Design: Cross-sectional study.

Subjects: Twenty-two participants with a transtibial amputation for more than 12 months, with and without residual limb neuropathic pain.

Methods: Participants completed questionnaires (Numerical Pain Rating Scale, Pain Disability Index (PDI), Prosthetic Profile of the Amputee-Locomotor Capabilities Index), and had their residual limbs examined by US. Whenever a neuroma was diagnosed during US, images of the neuroma(s) were recorded and US biomarkers were computed.

Results: Of the 27 neuromas diagnosed, pain intensity was associated with no use of walking aid, less daily prosthesis wearing time, a higher PDI score, and a neuroma at the common fibular nerve.

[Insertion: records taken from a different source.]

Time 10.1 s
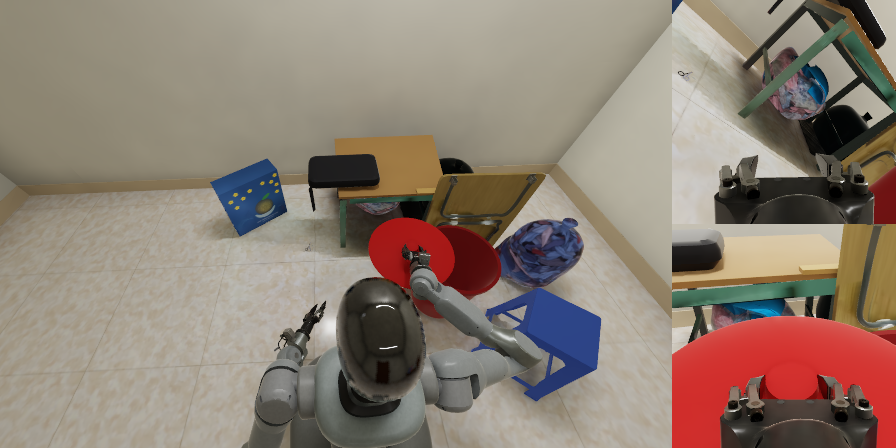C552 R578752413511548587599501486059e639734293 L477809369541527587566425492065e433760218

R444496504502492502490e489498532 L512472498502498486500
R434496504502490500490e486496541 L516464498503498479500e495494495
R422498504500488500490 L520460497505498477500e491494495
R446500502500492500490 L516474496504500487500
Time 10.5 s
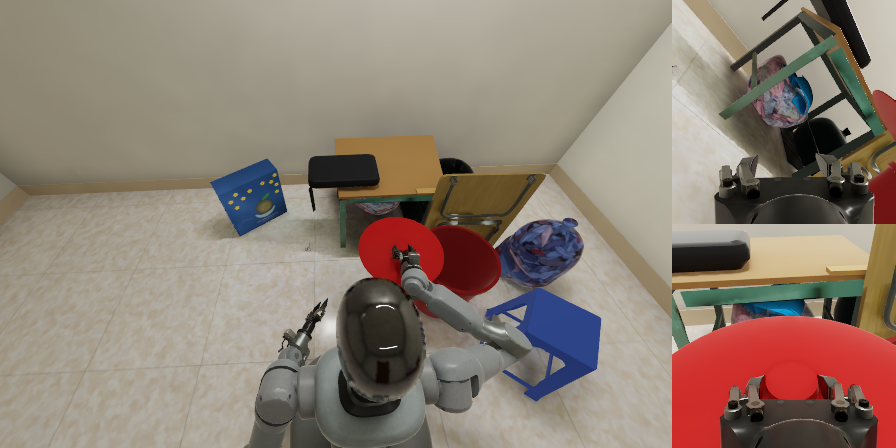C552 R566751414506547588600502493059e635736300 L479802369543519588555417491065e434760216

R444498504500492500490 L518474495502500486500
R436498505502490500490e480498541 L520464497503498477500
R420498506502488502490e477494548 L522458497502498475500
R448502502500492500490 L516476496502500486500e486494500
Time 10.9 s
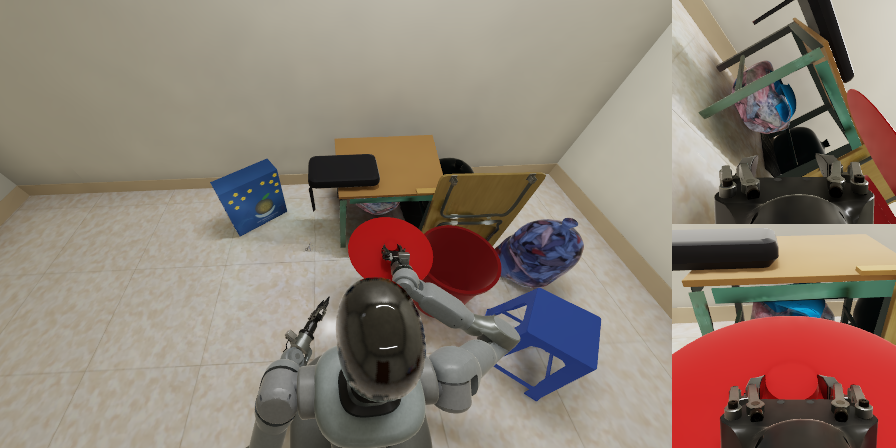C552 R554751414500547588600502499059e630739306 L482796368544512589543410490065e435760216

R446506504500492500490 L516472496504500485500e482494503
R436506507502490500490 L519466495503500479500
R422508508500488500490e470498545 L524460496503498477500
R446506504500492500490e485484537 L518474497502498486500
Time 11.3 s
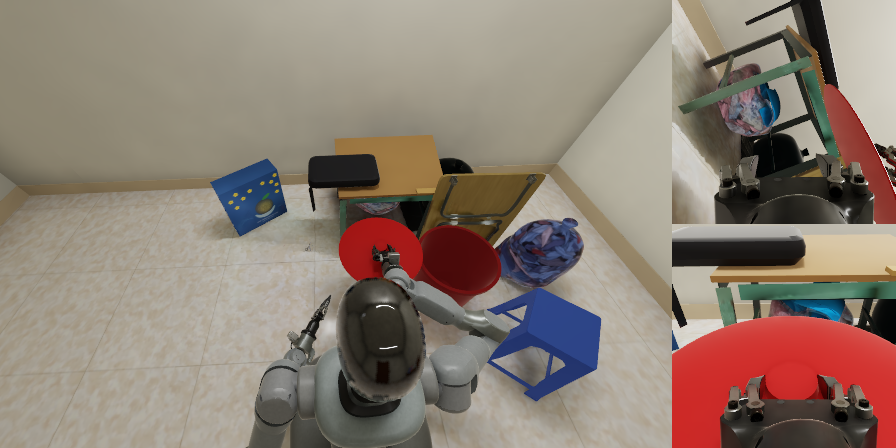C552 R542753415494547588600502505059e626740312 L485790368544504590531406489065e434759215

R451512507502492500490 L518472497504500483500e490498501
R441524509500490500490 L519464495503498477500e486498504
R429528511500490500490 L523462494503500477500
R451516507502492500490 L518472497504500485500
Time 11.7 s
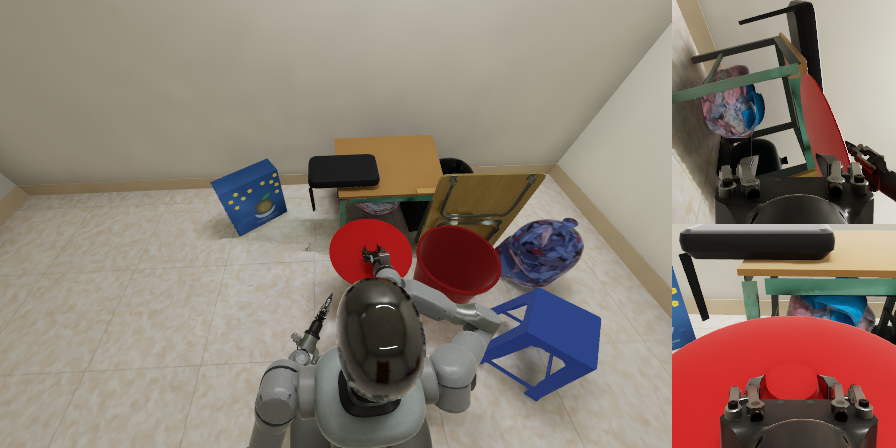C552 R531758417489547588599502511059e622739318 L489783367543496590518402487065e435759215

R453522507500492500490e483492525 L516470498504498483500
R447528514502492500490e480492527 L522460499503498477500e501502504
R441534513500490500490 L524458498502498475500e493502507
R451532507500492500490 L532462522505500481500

The cross-sectional area, the thickness ratio, or the thickness of the overlying tissues was not associated with pain intensity.

Conclusion: Though the results enrich currently available evidence on clinical variables potentially associated with the intensity of neuropathic pain in individuals living with a transtibial amputation, and on the limited value of US biomarkers studied to determine the association between neuroma(s) and pain intensity, future studies providing higher quality evidence remain needed.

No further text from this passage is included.